Wat is voorbijgaande ticstoornis?
Voorbijgaande ticstoornis is een veel voorkomende aandoening bij kinderen. Het wordt gekenmerkt door oncontroleerbare, subtiele spiertrekkingen of vocale geluiden zoals gegrom of klikken. De aandoening is meestal van korte duur en duurt minder dan een jaar. Er is geen remedie voor tijdelijke tic-stoornis en de meeste artsen moedigen ouders gewoon aan om de aandacht niet op het probleem te vestigen en te wachten tot de symptomen vanzelf verbeteren.

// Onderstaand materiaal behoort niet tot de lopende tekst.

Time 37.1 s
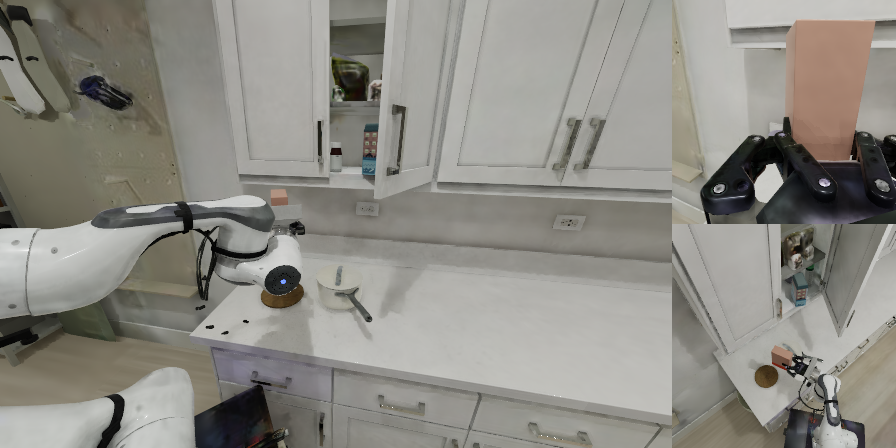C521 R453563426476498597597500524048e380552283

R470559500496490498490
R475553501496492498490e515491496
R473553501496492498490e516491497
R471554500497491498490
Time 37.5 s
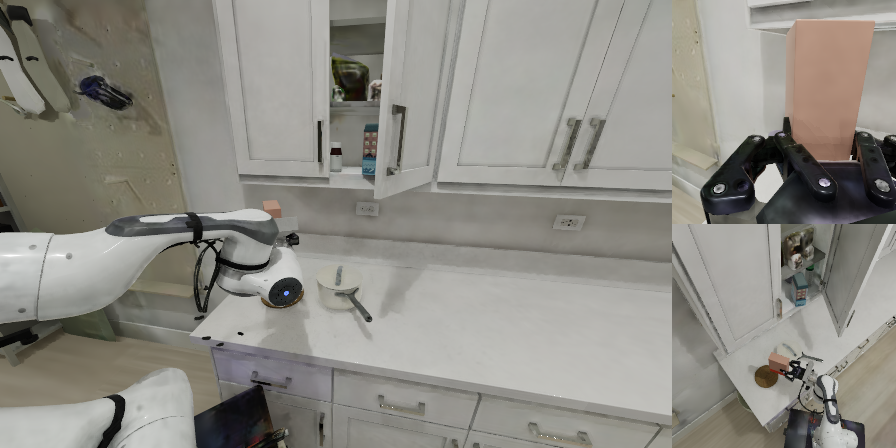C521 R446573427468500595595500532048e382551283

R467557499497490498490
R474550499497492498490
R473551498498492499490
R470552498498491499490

Gedragstherapie en medicijnen kunnen worden overwogen als de tics van een kind ernstig genoeg worden om het school- en thuisleven te beïnvloeden.
De exacte oorzaken van voorbijgaande ticstoornis zijn niet goed begrepen. Het lijkt erop dat symptomen zowel fysiologisch als psychologisch van aard kunnen zijn. Net als ernstigere ticstoornissen, zoals het Tourette-syndroom, kan een kind een mild hersendefect of chemische tekort hebben dat ongebruikelijke elektrische activiteit veroorzaakt. Als gevolg hiervan kan het centrale zenuwstelsel sporadische spierspasmen veroorzaken. Omgevingsfactoren zoals stress en vermoeidheid lijken tics bij veel patiënten erger te maken, wat wijst op een psychologisch verband met het probleem.
Elk geval van voorbijgaande ticstoornis is anders. Sommige kinderen ervaren slechts één type tic, zoals de drang om met één oog te knipperen of hun lippen te slaan. Anderen ervaren meerdere tics die tegelijkertijd of na elkaar optreden. Veel voorkomende gezichtstics zijn grimassen, de tong uitsteken en de neusgaten verbreden. Een kind kan ook zijn of haar vuisten vastgrijpen, schoppen, een arm opheffen of een schouder ophalen. Vocalisaties zoals snuiven, grommen of sissen kunnen ook voorkomen.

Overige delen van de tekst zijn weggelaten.